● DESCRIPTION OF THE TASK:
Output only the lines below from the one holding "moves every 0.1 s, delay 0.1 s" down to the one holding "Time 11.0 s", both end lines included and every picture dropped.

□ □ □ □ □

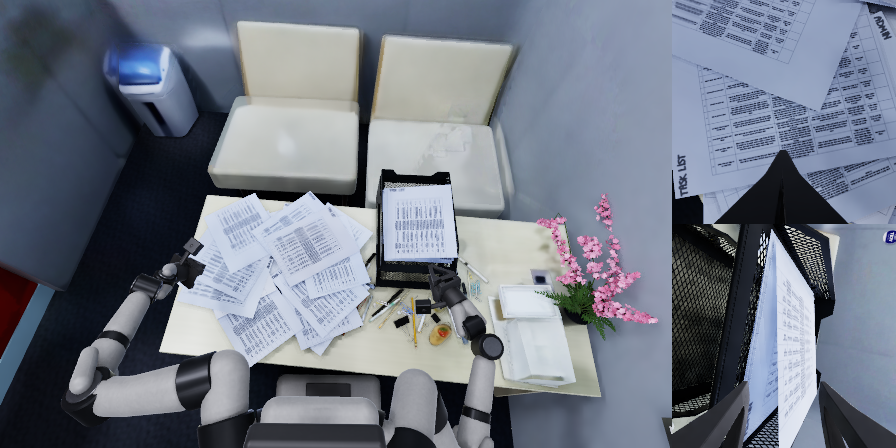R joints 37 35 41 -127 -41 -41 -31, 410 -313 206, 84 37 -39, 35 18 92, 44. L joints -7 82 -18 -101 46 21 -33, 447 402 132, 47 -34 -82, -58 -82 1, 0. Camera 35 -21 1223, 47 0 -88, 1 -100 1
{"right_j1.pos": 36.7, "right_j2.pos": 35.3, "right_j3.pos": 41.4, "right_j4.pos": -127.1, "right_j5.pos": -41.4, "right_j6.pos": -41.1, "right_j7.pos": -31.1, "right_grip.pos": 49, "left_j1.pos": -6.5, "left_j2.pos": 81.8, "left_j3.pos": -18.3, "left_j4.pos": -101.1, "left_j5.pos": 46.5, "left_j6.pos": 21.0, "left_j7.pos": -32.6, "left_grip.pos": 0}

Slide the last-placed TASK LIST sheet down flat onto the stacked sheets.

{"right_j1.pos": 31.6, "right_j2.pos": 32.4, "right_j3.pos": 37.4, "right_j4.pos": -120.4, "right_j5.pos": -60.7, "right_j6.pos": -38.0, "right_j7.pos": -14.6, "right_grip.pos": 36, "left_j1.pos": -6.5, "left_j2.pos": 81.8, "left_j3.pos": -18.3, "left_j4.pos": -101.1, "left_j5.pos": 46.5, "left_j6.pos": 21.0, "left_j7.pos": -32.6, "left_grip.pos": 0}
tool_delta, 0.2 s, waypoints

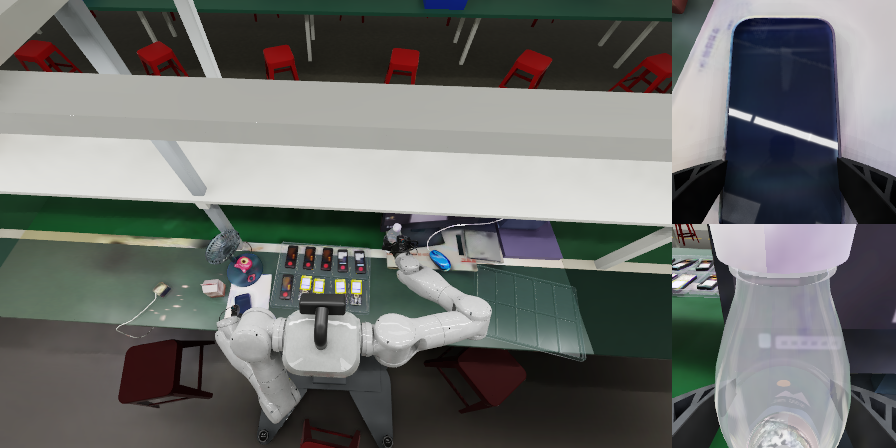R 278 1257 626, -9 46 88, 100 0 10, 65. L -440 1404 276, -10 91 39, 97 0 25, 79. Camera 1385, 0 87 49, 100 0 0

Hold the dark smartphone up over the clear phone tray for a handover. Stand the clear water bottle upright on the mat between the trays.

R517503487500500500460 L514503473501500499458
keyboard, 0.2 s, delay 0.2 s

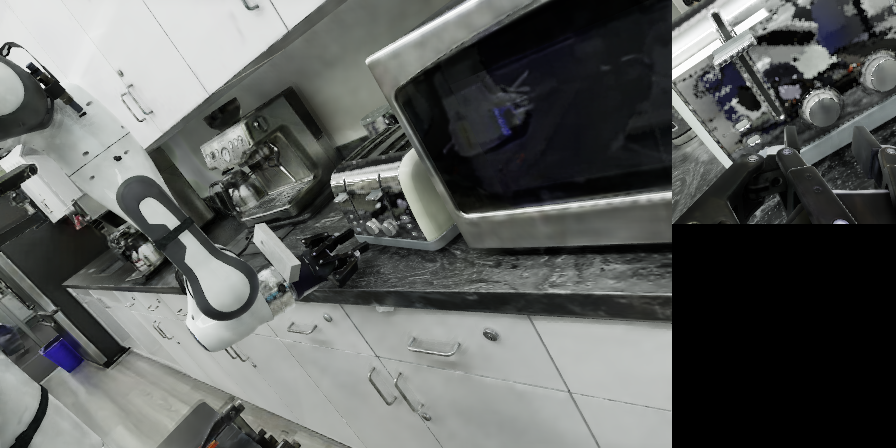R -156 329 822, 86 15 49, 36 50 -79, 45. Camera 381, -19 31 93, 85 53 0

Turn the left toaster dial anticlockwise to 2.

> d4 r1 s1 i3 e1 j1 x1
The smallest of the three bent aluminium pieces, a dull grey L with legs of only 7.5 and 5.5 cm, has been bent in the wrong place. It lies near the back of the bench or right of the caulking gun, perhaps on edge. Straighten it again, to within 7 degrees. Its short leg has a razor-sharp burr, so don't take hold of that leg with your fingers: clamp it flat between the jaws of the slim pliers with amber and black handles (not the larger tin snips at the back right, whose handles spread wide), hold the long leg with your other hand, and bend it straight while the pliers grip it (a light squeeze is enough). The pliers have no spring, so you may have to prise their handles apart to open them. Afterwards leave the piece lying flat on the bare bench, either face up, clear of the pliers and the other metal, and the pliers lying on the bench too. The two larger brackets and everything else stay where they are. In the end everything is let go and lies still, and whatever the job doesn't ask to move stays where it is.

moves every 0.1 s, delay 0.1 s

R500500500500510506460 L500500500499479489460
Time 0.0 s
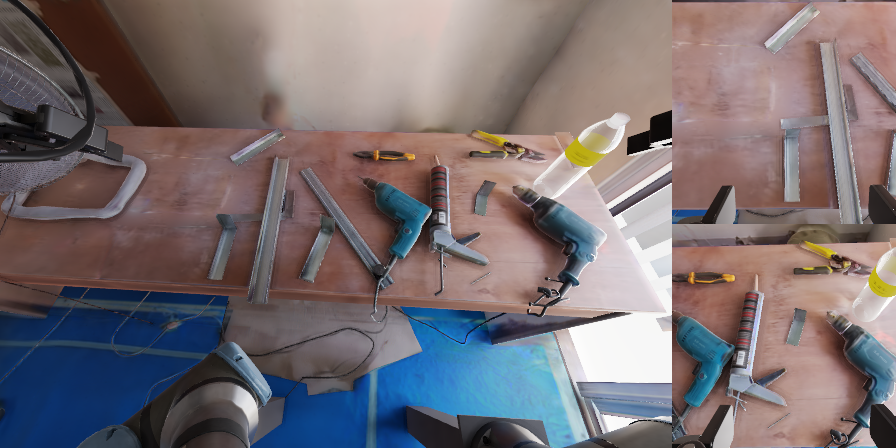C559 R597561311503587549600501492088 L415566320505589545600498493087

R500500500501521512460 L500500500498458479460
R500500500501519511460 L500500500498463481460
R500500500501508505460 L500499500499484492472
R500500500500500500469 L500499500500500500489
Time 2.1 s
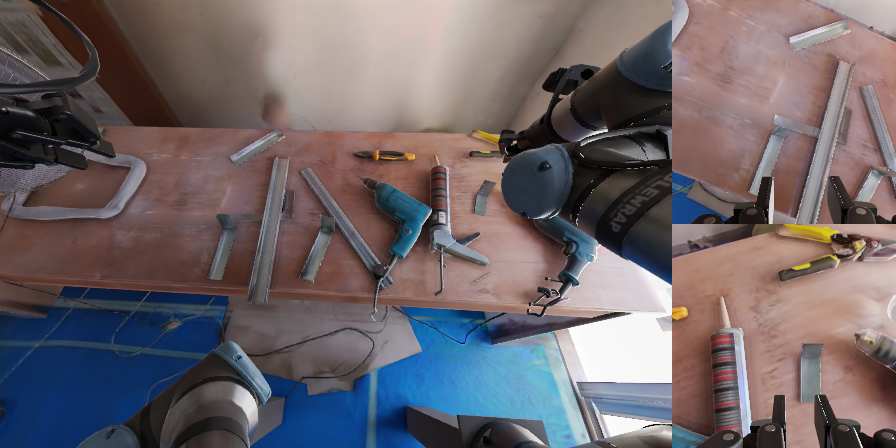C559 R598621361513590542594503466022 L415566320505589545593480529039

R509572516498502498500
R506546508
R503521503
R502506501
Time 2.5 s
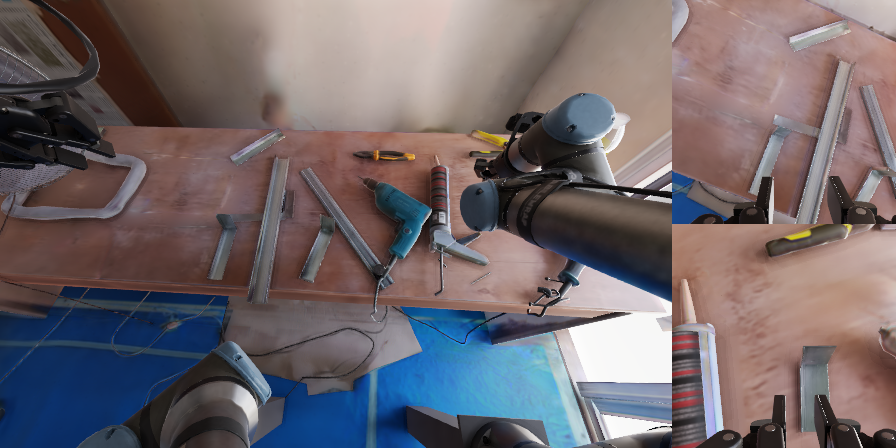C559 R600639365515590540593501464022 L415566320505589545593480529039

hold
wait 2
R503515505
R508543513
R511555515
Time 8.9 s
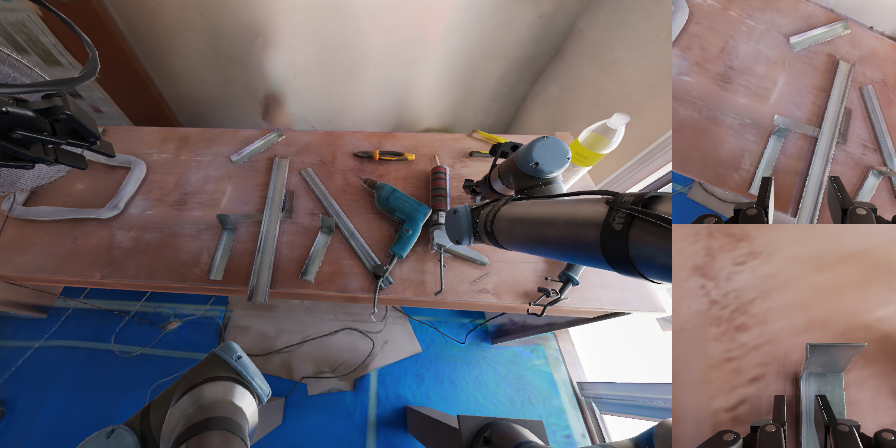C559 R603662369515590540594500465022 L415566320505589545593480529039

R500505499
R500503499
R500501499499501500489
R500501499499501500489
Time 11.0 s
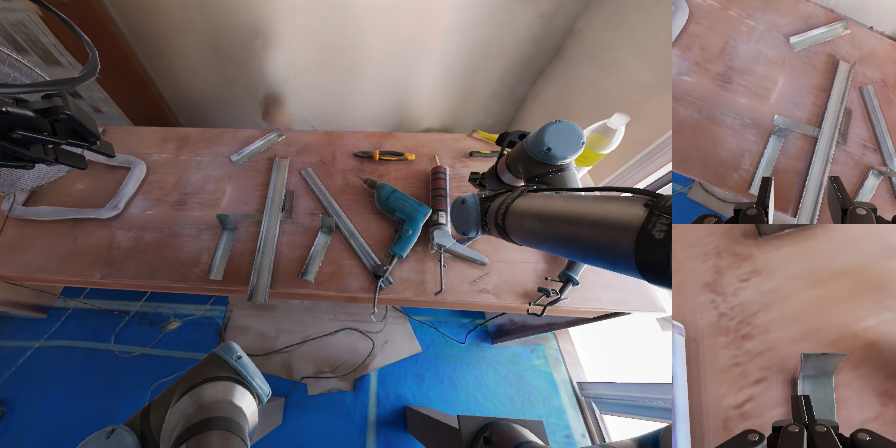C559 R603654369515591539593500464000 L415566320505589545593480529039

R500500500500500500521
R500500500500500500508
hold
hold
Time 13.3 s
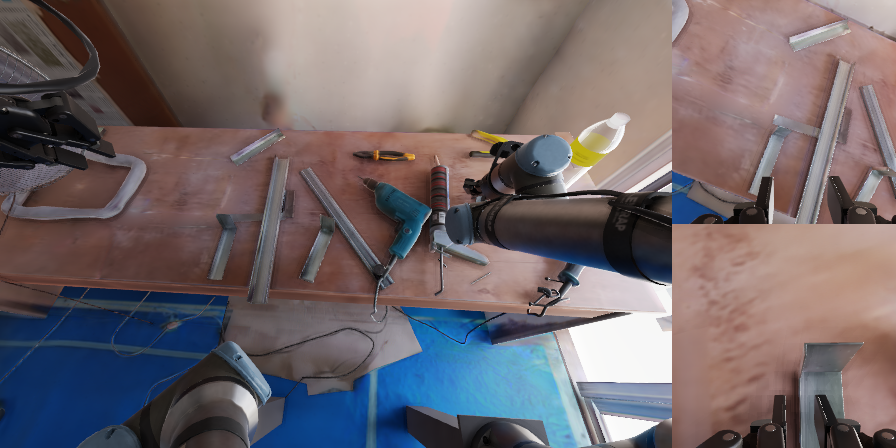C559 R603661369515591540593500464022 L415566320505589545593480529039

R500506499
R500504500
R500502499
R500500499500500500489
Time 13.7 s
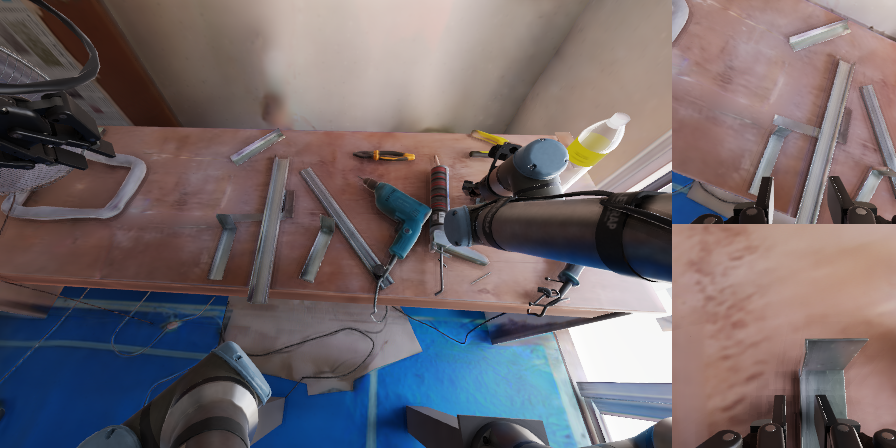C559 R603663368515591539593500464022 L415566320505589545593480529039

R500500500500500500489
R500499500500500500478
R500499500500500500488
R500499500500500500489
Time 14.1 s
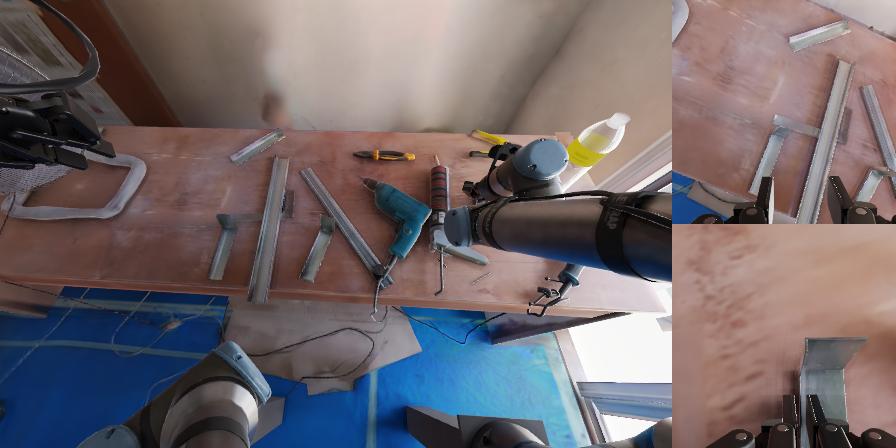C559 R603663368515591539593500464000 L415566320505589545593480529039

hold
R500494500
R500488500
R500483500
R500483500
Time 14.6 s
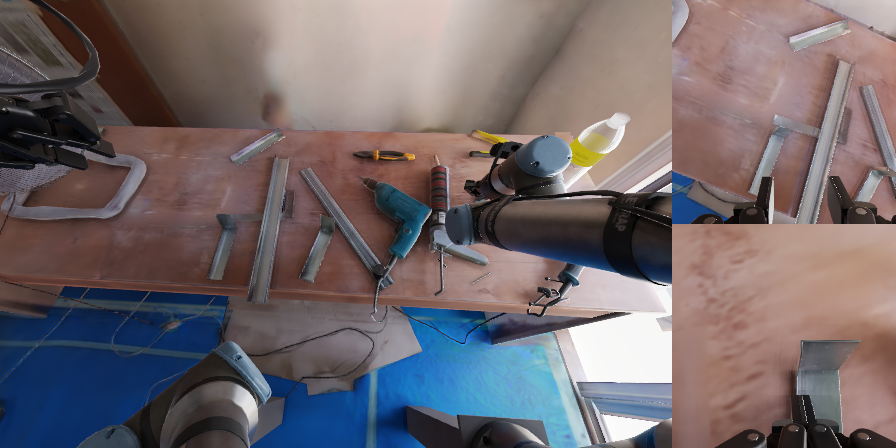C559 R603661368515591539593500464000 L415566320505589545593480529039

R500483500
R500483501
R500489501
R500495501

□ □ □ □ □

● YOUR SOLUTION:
moves every 0.1 s, delay 0.1 s

R500500500500510506460 L500500500499479489460
Time 0.0 s
C559 R597561311503587549600501492088 L415566320505589545600498493087

R500500500501521512460 L500500500498458479460
R500500500501519511460 L500500500498463481460
R500500500501508505460 L500499500499484492472
R500500500500500500469 L500499500500500500489
Time 2.1 s
C559 R598621361513590542594503466022 L415566320505589545593480529039

R509572516498502498500
R506546508
R503521503
R502506501
Time 2.5 s
C559 R600639365515590540593501464022 L415566320505589545593480529039

hold
wait 2
R503515505
R508543513
R511555515
Time 8.9 s
C559 R603662369515590540594500465022 L415566320505589545593480529039

R500505499
R500503499
R500501499499501500489
R500501499499501500489
Time 11.0 s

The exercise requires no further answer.